Y sináron os sares perelales de dal, y garlaban os yeques á os averes, penando: ¿Que buchi sinela ocona, presas sat sila y sat virtud penela á os bengues jindes, y chalan abrí.
37 En het gerucht van Hem ging uit in alle plaatsen des omliggenden lands.
Y voltisaraba o chimusolano de ó por sares os gaues e chim.
38 En Jezus, opgestaan zijnde uit de synagoge, ging in het huis van Simon; en Simons vrouws moeder was met een grote koorts bevangen, en zij baden Hem voor haar.
Y chalando Jesus abrí e synagoga, chaló andré o quer de Simeón. Y a suegra de Simeón sinaba nasali de tatias barias, y le mangáron por siró.
39 En staande boven haar, bestrafte Hij de koorts, en de koorts verliet haar; en zij van stonde aan opstaande, diende henlieden.
Y chibandose ostely acia siro, penó á la tati: y la tati le mecó. Y siró se costunó yescotria, y les servia.
40 En als de zon onderging, brachten allen, die kranken hadden, met verscheidene ziekten bevangen, die tot Hem, en Hij leide een iegelijk van hen de handen op, en genas dezelve.
Y pur o cam se besteló, os sares sos terelaban merdés de varios merdipénes, se los lanelaban. Y ó chibando as baste emperso cada yeque de junos, os chibaba lacho.
41 En er voeren ook duivelen uit van velen, roepende en zeggende: Gij zijt de Christus, de Zone Gods! En hen bestraffende, liet Hij die niet spreken, omdat zij wisten, dat Hij de Christus was.
Y chalaban os bengues abrí de butres, garlando, y penando: Tucue sinelas o chaboro de Debél: y os chingaraba, y na os mequelaba penar, que chanelaban que sinaba ó el Christo.
42 En als het dag werd, ging Hij uit, en trok naar een woeste plaats; en de scharen zochten Hem, en kwamen tot bij Hem, en hielden Hem op, dat Hij van hen niet zou weggaan.
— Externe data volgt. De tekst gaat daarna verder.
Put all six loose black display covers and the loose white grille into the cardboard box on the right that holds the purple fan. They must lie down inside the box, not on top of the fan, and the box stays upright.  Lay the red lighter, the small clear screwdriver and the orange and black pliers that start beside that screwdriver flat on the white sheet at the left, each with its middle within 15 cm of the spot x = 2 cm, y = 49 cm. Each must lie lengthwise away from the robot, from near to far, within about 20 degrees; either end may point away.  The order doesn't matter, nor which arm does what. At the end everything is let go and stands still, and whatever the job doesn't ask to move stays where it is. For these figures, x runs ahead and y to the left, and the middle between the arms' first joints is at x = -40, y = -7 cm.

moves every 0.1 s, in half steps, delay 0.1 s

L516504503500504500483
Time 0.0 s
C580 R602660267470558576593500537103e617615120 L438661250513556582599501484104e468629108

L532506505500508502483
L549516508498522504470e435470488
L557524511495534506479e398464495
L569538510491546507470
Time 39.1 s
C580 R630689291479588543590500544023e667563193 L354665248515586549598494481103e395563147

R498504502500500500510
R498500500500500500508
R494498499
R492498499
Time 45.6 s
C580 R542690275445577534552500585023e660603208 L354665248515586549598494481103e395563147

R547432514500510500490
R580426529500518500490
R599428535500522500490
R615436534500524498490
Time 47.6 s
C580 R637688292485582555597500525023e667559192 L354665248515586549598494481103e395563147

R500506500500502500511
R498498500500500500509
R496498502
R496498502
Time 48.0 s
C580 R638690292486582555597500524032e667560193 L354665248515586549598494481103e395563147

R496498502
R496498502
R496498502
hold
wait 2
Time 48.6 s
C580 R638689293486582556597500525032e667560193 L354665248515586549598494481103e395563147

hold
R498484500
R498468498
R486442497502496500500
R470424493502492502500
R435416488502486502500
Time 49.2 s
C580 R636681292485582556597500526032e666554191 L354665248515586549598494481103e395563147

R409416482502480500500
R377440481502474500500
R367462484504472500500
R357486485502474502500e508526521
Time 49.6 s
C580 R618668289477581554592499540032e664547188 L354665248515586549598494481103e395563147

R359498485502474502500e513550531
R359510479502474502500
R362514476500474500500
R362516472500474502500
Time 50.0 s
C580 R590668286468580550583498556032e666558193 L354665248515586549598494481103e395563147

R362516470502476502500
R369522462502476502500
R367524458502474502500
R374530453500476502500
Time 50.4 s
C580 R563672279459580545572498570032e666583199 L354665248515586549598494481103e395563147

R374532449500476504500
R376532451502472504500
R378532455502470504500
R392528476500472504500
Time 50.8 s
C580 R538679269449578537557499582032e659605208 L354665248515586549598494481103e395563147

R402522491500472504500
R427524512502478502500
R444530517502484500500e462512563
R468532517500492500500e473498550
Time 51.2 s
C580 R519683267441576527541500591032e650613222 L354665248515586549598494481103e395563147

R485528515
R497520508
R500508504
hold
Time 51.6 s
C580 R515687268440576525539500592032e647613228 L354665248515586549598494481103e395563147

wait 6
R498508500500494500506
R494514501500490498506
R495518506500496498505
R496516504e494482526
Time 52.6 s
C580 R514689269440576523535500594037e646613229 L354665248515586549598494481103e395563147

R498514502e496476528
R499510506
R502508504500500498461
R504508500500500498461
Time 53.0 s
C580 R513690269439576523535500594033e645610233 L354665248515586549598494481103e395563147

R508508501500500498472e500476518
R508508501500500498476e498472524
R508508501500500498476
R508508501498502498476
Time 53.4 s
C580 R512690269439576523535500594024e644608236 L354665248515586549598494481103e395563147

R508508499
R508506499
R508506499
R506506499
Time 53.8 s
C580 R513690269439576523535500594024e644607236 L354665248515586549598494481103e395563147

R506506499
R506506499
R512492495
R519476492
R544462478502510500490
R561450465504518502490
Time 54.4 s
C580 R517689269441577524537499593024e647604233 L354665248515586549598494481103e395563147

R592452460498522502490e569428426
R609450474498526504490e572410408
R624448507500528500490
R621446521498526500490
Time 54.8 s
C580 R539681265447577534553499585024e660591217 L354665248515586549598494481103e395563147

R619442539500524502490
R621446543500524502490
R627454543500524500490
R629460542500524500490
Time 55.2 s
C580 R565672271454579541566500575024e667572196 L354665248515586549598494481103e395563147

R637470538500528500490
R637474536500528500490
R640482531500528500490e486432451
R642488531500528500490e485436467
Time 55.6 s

Y pur sinaba de chibes, chaló abrí somia guillarse á yeque stano desierto; y a sueti le orotaban, y chaláron disde anduque ó sinaba: y le deterelaban, somia que na se chalase de junos.
43 Maar Hij zeide tot hen: Ik moet ook anderen steden het Evangelie van het Koninkrijk Gods verkondigen; want daartoe ben Ik uitgezonden.
Y les penó: A os averes fores jomte tambien que menda penelo o chim de Debél: pues somia ocono he sinado bichabado.
44 En Hij predikte in de synagogen van Galilea.
Y chamuliaba andré as Synagogas de la Galiléa.